Simple ruby solution with recursion

• This code follows your thought process when you are asked to generate the answer manually by writing it down on a piece of paper. We keep appending parenthesis following two main rules. For each parenthesis that we want to insert we check if

1. we have utilized all the open parenthesis (= n).
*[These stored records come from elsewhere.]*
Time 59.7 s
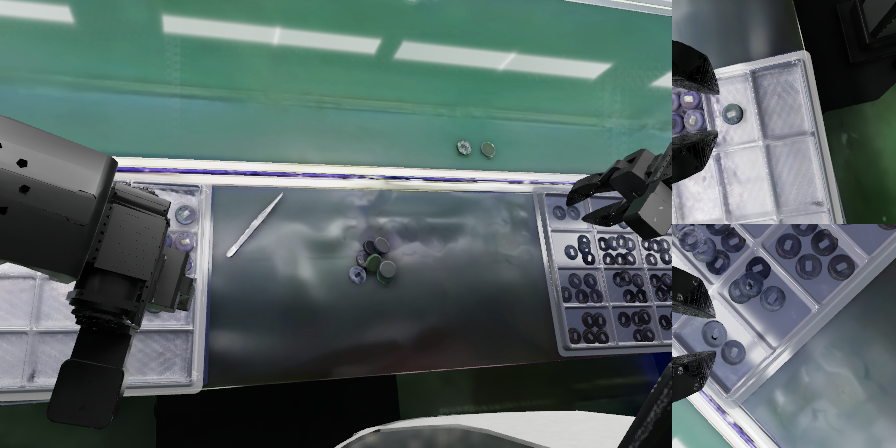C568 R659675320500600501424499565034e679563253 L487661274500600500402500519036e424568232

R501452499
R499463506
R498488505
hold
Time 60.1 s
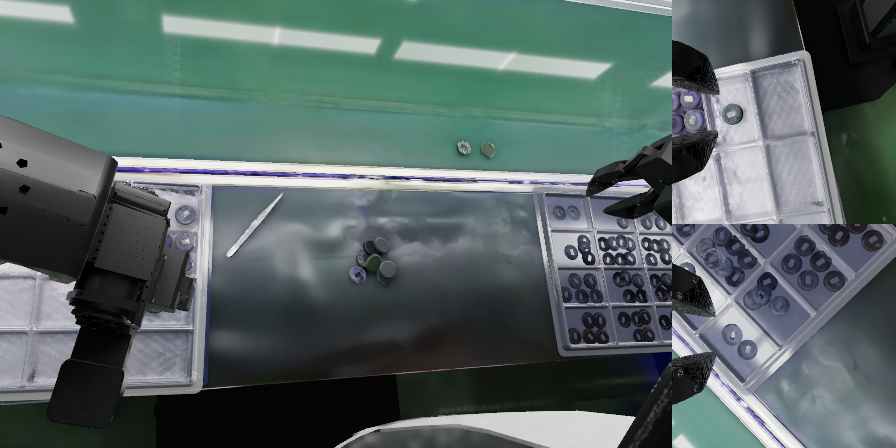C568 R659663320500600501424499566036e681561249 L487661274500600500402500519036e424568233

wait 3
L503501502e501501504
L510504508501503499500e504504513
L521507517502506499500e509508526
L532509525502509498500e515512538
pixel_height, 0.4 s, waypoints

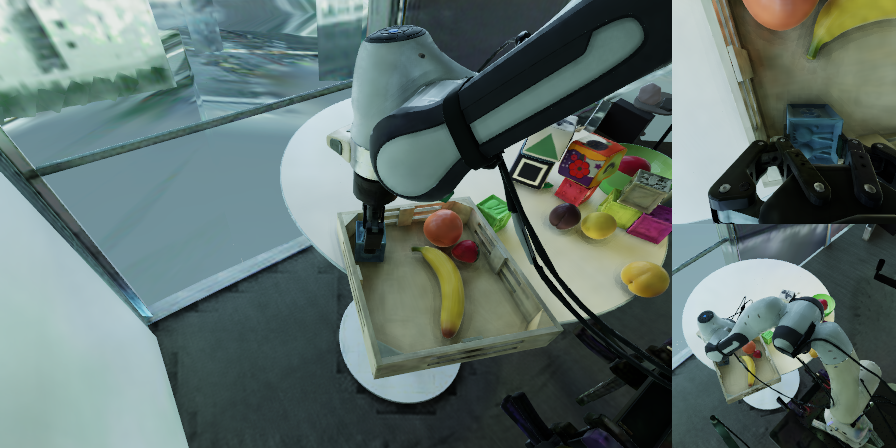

If we have, we continue by only appending ')' to our solution.
2. if we haven't then
1) if each '(' is matched with a ')' , we continue by appending a '('. We cannot add a ')' here as that would break the valid parenthesis rule.
2) if not, we have the option to add either a '(' or ')'. We follow through by appending each of the options and continuing towards generating the result.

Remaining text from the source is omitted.